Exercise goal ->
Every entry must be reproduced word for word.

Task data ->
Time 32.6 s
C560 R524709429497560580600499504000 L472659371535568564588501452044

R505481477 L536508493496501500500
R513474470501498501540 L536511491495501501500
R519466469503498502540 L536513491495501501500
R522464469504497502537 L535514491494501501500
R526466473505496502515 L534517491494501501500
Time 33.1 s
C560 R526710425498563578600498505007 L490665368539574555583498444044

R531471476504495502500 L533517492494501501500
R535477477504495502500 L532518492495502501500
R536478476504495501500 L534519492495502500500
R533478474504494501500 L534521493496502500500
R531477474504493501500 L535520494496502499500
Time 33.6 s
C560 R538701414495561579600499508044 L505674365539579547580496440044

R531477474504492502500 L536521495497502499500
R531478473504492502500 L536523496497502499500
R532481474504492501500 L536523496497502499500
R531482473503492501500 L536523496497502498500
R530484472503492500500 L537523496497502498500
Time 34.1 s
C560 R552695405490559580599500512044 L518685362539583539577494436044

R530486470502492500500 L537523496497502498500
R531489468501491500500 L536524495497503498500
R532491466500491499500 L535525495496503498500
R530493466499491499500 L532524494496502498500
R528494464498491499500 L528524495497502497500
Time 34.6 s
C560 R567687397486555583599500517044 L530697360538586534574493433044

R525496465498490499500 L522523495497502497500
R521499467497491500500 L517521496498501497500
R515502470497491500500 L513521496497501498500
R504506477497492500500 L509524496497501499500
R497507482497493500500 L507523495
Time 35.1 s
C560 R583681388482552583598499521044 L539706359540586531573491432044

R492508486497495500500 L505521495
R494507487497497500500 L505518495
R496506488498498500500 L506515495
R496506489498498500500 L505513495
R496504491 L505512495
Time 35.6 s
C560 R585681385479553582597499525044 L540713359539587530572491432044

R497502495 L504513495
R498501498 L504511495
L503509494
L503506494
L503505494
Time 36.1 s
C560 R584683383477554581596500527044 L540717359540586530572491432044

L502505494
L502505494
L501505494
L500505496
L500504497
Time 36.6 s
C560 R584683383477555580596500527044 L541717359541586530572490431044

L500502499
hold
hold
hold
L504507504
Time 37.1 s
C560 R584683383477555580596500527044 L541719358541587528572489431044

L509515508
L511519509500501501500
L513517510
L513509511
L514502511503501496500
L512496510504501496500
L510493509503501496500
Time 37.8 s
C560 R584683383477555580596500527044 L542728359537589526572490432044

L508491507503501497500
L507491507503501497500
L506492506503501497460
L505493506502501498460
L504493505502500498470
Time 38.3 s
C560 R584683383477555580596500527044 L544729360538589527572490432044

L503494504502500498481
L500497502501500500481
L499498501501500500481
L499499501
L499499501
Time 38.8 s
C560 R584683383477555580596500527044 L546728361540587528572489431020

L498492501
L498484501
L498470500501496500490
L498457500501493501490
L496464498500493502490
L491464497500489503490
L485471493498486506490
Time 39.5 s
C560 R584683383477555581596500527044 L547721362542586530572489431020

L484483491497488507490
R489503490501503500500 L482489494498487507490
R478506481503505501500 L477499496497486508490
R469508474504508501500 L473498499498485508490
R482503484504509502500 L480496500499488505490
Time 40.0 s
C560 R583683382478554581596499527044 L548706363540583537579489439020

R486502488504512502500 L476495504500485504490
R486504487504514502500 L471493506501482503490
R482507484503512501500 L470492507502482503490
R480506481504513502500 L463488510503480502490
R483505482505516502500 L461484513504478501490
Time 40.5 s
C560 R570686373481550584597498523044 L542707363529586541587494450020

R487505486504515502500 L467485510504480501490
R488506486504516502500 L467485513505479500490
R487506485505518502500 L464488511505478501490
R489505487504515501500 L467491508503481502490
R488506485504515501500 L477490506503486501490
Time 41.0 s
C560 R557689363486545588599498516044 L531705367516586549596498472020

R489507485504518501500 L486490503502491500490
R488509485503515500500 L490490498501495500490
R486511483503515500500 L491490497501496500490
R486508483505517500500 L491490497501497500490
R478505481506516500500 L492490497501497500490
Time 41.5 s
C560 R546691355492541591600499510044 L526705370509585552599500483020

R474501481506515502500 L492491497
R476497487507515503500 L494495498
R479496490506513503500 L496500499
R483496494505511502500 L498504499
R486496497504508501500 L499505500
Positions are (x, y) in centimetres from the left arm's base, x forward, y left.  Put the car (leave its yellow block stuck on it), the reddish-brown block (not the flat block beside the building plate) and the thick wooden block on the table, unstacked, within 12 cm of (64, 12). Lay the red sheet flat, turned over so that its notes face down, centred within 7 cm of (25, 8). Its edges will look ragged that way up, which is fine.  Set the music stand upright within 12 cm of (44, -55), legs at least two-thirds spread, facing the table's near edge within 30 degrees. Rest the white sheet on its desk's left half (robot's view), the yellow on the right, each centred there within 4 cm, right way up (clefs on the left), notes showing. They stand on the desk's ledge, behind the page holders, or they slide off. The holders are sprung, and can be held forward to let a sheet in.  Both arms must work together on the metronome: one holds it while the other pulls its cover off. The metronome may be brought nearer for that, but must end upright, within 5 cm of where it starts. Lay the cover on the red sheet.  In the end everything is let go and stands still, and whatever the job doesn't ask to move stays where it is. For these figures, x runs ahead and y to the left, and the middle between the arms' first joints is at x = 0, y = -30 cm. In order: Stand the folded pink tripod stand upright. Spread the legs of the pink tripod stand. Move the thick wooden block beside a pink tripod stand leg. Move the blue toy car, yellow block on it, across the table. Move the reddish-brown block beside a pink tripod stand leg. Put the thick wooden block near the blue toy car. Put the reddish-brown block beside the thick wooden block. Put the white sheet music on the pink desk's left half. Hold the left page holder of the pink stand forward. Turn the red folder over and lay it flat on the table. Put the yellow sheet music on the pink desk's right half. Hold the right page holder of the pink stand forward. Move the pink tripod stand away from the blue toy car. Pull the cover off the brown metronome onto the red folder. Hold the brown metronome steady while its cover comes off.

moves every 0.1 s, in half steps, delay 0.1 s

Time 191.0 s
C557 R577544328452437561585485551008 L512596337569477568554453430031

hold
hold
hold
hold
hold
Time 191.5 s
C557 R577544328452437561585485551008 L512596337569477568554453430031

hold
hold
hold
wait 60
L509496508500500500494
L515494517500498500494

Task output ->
Time 32.6 s
C560 R524709429497560580600499504000 L472659371535568564588501452044

R505481477 L536508493496501500500
R513474470501498501540 L536511491495501501500
R519466469503498502540 L536513491495501501500
R522464469504497502537 L535514491494501501500
R526466473505496502515 L534517491494501501500
Time 33.1 s
C560 R526710425498563578600498505007 L490665368539574555583498444044

R531471476504495502500 L533517492494501501500
R535477477504495502500 L532518492495502501500
R536478476504495501500 L534519492495502500500
R533478474504494501500 L534521493496502500500
R531477474504493501500 L535520494496502499500
Time 33.6 s
C560 R538701414495561579600499508044 L505674365539579547580496440044

R531477474504492502500 L536521495497502499500
R531478473504492502500 L536523496497502499500
R532481474504492501500 L536523496497502499500
R531482473503492501500 L536523496497502498500
R530484472503492500500 L537523496497502498500
Time 34.1 s
C560 R552695405490559580599500512044 L518685362539583539577494436044

R530486470502492500500 L537523496497502498500
R531489468501491500500 L536524495497503498500
R532491466500491499500 L535525495496503498500
R530493466499491499500 L532524494496502498500
R528494464498491499500 L528524495497502497500
Time 34.6 s
C560 R567687397486555583599500517044 L530697360538586534574493433044

R525496465498490499500 L522523495497502497500
R521499467497491500500 L517521496498501497500
R515502470497491500500 L513521496497501498500
R504506477497492500500 L509524496497501499500
R497507482497493500500 L507523495
Time 35.1 s
C560 R583681388482552583598499521044 L539706359540586531573491432044

R492508486497495500500 L505521495
R494507487497497500500 L505518495
R496506488498498500500 L506515495
R496506489498498500500 L505513495
R496504491 L505512495
Time 35.6 s
C560 R585681385479553582597499525044 L540713359539587530572491432044

R497502495 L504513495
R498501498 L504511495
L503509494
L503506494
L503505494
Time 36.1 s
C560 R584683383477554581596500527044 L540717359540586530572491432044

L502505494
L502505494
L501505494
L500505496
L500504497
Time 36.6 s
C560 R584683383477555580596500527044 L541717359541586530572490431044

L500502499
hold
hold
hold
L504507504
Time 37.1 s
C560 R584683383477555580596500527044 L541719358541587528572489431044

L509515508
L511519509500501501500
L513517510
L513509511
L514502511503501496500
L512496510504501496500
L510493509503501496500
Time 37.8 s
C560 R584683383477555580596500527044 L542728359537589526572490432044

L508491507503501497500
L507491507503501497500
L506492506503501497460
L505493506502501498460
L504493505502500498470
Time 38.3 s
C560 R584683383477555580596500527044 L544729360538589527572490432044

L503494504502500498481
L500497502501500500481
L499498501501500500481
L499499501
L499499501
Time 38.8 s
C560 R584683383477555580596500527044 L546728361540587528572489431020

L498492501
L498484501
L498470500501496500490
L498457500501493501490
L496464498500493502490
L491464497500489503490
L485471493498486506490
Time 39.5 s
C560 R584683383477555581596500527044 L547721362542586530572489431020

L484483491497488507490
R489503490501503500500 L482489494498487507490
R478506481503505501500 L477499496497486508490
R469508474504508501500 L473498499498485508490
R482503484504509502500 L480496500499488505490
Time 40.0 s
C560 R583683382478554581596499527044 L548706363540583537579489439020

R486502488504512502500 L476495504500485504490
R486504487504514502500 L471493506501482503490
R482507484503512501500 L470492507502482503490
R480506481504513502500 L463488510503480502490
R483505482505516502500 L461484513504478501490
Time 40.5 s
C560 R570686373481550584597498523044 L542707363529586541587494450020

R487505486504515502500 L467485510504480501490
R488506486504516502500 L467485513505479500490
R487506485505518502500 L464488511505478501490
R489505487504515501500 L467491508503481502490
R488506485504515501500 L477490506503486501490
Time 41.0 s
C560 R557689363486545588599498516044 L531705367516586549596498472020

R489507485504518501500 L486490503502491500490
R488509485503515500500 L490490498501495500490
R486511483503515500500 L491490497501496500490
R486508483505517500500 L491490497501497500490
R478505481506516500500 L492490497501497500490
Time 41.5 s
C560 R546691355492541591600499510044 L526705370509585552599500483020

R474501481506515502500 L492491497
R476497487507515503500 L494495498
R479496490506513503500 L496500499
R483496494505511502500 L498504499
R486496497504508501500 L499505500
Positions are (x, y) in centimetres from the left arm's base, x forward, y left.  Put the car (leave its yellow block stuck on it), the reddish-brown block (not the flat block beside the building plate) and the thick wooden block on the table, unstacked, within 12 cm of (64, 12). Lay the red sheet flat, turned over so that its notes face down, centred within 7 cm of (25, 8). Its edges will look ragged that way up, which is fine.  Set the music stand upright within 12 cm of (44, -55), legs at least two-thirds spread, facing the table's near edge within 30 degrees. Rest the white sheet on its desk's left half (robot's view), the yellow on the right, each centred there within 4 cm, right way up (clefs on the left), notes showing. They stand on the desk's ledge, behind the page holders, or they slide off. The holders are sprung, and can be held forward to let a sheet in.  Both arms must work together on the metronome: one holds it while the other pulls its cover off. The metronome may be brought nearer for that, but must end upright, within 5 cm of where it starts. Lay the cover on the red sheet.  In the end everything is let go and stands still, and whatever the job doesn't ask to move stays where it is. For these figures, x runs ahead and y to the left, and the middle between the arms' first joints is at x = 0, y = -30 cm. In order: Stand the folded pink tripod stand upright. Spread the legs of the pink tripod stand. Move the thick wooden block beside a pink tripod stand leg. Move the blue toy car, yellow block on it, across the table. Move the reddish-brown block beside a pink tripod stand leg. Put the thick wooden block near the blue toy car. Put the reddish-brown block beside the thick wooden block. Put the white sheet music on the pink desk's left half. Hold the left page holder of the pink stand forward. Turn the red folder over and lay it flat on the table. Put the yellow sheet music on the pink desk's right half. Hold the right page holder of the pink stand forward. Move the pink tripod stand away from the blue toy car. Pull the cover off the brown metronome onto the red folder. Hold the brown metronome steady while its cover comes off.

moves every 0.1 s, in half steps, delay 0.1 s

Time 191.0 s
C557 R577544328452437561585485551008 L512596337569477568554453430031

hold
hold
hold
hold
hold
Time 191.5 s
C557 R577544328452437561585485551008 L512596337569477568554453430031

hold
hold
hold
wait 60
L509496508500500500494
L515494517500498500494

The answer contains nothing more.